Natalie travelled to Namibia to undertake an elective placement at Windhoek Hospital
It was the most fantastic surprise to learn that my application for the Iolanthe Student Award had been successful. I had planned to go to Windhoek in Namibia, for an overseas placement, and this award enabled me to make my hopeful plans a reality!
When my cohort were given the opportunity to go on an elective placement, I knew I wanted to use this opportunity to experience midwifery care in a completely different setting to the UK. Cardiff University, where I study, had previously forged a relationship with the University of Namibia and Windhoek Central Hospital through the Phoenix Project as part of Welsh Government's Wales for Africa programme and from that a student exchange program had already been put in place. Therefore, I jumped at the opportunity of going to Namibia.
In Namibia, maternity care is provided by nurse-midwives, who complete four years of education in university and on placement and are then qualified to work in any clinical area.

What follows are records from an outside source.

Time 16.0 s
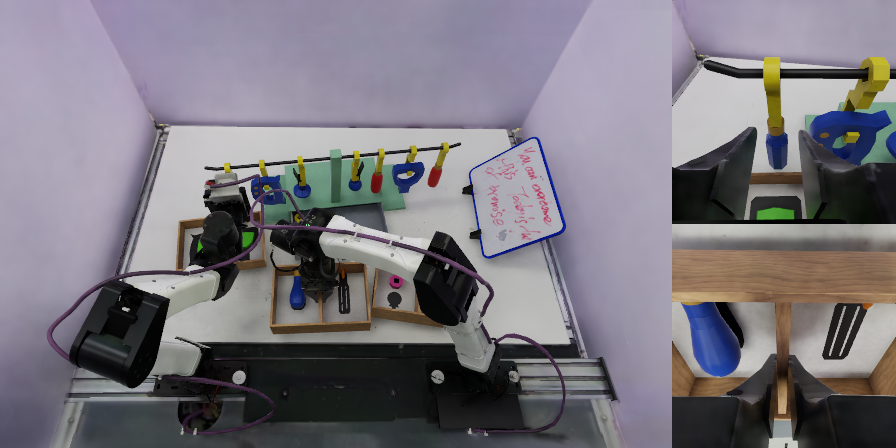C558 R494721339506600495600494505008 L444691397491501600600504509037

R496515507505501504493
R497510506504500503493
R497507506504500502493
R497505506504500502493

Namibia’s women face challenges that women in the UK do not routinely face: a higher maternal mortality rate, a higher infant mortality rate, a high HIV infection rate, having to pay for maternity services, and limited access to healthcare facilities requiring long commutes, sometimes on foot.

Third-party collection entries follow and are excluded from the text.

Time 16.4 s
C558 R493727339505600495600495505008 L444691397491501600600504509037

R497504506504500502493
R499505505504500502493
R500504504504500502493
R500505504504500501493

Myself and three other Cardiff University student midwives came to Namibia for our elective placement and we were welcomed to the University of Namibia and given a tour of the hospitals by midwifery lecturers, who explained the context of midwifery in Namibia to us, highlighting the challenges faced by midwives in the state hospitals - supply and equipment shortages, funding problems, and staffing shortages - but whose passion and optimism shone through.
Indeed, in Windhoek, we came face to face with these challenges, including severe shortages of resources including essential products such as antibiotics, gloves, soap and catheters. However, the staff in the hospital were extremely resourceful and resilient, keeping the hospital running despite enormous pressures.
During our placement we rotated between antenatal clinics, postnatal wards, labour wards and neonatal units. There we made connections with both nursing-midwifery and medical students, and shared experiences of how both countries offer care, plans for when we qualify, along with sharing learning resources. We learnt from the students about the deeply tribal nature of Namibian society, which is a country comprised of many different ethnic groups, divided into a large range of tribes and unique languages, which can govern who people marry, where they live, and who they can communicate with.
In the hospital’s antenatal clinic, it was brilliant to experience the rapid testing for HIV service as a routine part of the antenatal booking appointments, especially in the context of a high HIV infection rate (16.9% of women aged 15-49). In the clinic, counselling and medication was commenced immediately, which dramatically lowers the risk of the fetus contracting HIV. Similarly, the midwives on postnatal wards in Namibian hospitals offer routine vaccinations to babies before discharge for Polio, Tetanus, Tuberculosis (BCG), which puts less of a strain on women, particularly those who have travelled from other parts of the country to have their baby in Windhoek, to find transport to bring their baby to more appointments.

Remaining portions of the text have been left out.